Return the local name (without namespace) of the current element.

lower-case(<text>)

Return the text in lowercase letters.

matches(<text>,<regexp>[,<flags>])

Return true if the regexp matches the text. Flags can be one of sim and are described in the spec: https://www.w3.org/TR/xpath-functions-31/#flags. Example: matches("banana", "^(.a)+$") returns true.

max()

Return the maximum value. max(1.1,2.2,3.3,4.4) returns 4.4.

min()

Return the minimum value. min(1.1,2.2,3.3,4.4) returns 1.1.

number(<value>)

Convert the argument to a number. Return “not a number” if the value cannot be converted.

not()

Negates the value of the argument. Example: not(true()) returns false().

normalize-space(<text>)

Return the text without leading and trailing spaces. All newlines will be changed to spaces. Multiple spaces/newlines will be changed to a single space.

position()

Return the position of the current node.

replace(<input>,<regexp>, <replacement>)

Replace the input using the regular expression with the given replacement text. Example: replace('banana', 'a', 'o') yields bonono.

root(element)

Return the root element of the element.

round(<number>,<number>)

Return the argument in the first parameter rounded to number of decimal places in the second parameter. The second parameter defaults to 0.

ends-with ( <string>, <string>)

Return true if the first string ends with the second string. Example: ends-with ( "tattoo", "too") returns true.

starts-with ( <string>, <string>)

Return true if the first string starts with the second string. Example: starts-with ( "tattoo", "tat") returns true.

string(<sequence>)

Return the text value of the sequence e.g. the contents of the elements.

string-join(<sequence>,separator)

Return the string value of the sequence, where each element is separated by the separator.

string-length(<string>)

Return the length of the string in characters. Multi-byte UTF-8 sequences are counted as 1.

substring(<input>,<start>,<length>)

Return the part of the string input that starts at start and optionally has the given length. start can be (in contrast to the XPath specification) negative which counts from the end of the input.

substring-after(<string>,<string>])

Return the contents of the first string, that comes after the second string. Example: substring-after ( "tattoo", "tat") returns "too".

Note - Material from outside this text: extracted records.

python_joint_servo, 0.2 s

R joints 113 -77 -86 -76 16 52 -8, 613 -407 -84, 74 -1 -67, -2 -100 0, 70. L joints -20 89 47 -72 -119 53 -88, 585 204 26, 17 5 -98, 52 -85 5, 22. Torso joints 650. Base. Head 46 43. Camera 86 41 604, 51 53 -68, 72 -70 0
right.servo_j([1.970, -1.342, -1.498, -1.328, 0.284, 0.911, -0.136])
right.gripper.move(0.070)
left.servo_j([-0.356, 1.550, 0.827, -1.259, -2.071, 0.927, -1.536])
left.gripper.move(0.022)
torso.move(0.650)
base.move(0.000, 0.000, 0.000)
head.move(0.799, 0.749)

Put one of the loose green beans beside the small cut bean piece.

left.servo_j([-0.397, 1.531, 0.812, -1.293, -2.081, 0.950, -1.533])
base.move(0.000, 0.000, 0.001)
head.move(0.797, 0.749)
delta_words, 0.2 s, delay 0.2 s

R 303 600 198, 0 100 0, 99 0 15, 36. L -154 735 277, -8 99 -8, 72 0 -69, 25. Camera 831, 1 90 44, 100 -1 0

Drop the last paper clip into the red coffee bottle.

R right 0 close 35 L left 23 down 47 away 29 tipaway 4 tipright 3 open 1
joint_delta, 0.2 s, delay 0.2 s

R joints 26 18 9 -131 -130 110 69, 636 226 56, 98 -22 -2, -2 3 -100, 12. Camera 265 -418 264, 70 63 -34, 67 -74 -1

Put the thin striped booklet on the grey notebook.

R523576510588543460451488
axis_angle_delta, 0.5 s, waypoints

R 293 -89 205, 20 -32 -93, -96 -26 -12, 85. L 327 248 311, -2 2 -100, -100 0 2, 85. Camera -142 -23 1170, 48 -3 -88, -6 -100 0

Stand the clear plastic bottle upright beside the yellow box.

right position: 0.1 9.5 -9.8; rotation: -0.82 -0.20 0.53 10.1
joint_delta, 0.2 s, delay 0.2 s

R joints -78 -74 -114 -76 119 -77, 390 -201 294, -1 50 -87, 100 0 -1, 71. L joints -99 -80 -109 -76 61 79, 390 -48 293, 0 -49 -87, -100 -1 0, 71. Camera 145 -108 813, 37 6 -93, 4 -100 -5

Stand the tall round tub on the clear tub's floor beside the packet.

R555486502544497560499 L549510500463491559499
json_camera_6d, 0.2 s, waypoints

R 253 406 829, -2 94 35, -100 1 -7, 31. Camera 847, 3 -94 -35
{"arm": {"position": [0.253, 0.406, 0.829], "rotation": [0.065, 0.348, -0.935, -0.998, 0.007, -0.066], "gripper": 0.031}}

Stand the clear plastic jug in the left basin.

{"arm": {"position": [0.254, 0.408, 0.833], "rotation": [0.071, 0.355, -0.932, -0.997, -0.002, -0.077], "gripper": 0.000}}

substring-before(<string>,<string>])

Return the contents of the first string, that comes before the second string. Example: substring-before ( "tattoo", "attoo") returns "t".

tokenize(<input>,<regexp>)

This function returns a sequence of strings. The input text is read from left to right. When the regular expression matches the current position, the text read so far from the last match is returned. Example (from the great XPath / XSLT book by M. Key): tokenize("Go home, Jack!", "\W+") returns the sequence "Go", "home", "Jack", "".

true()

Return true.

unparsed-text(<filename>)

Returns the contents of the file without interpretation.

upper-case()

Converts the text to capital letters: upper-case('text') results in TEXT.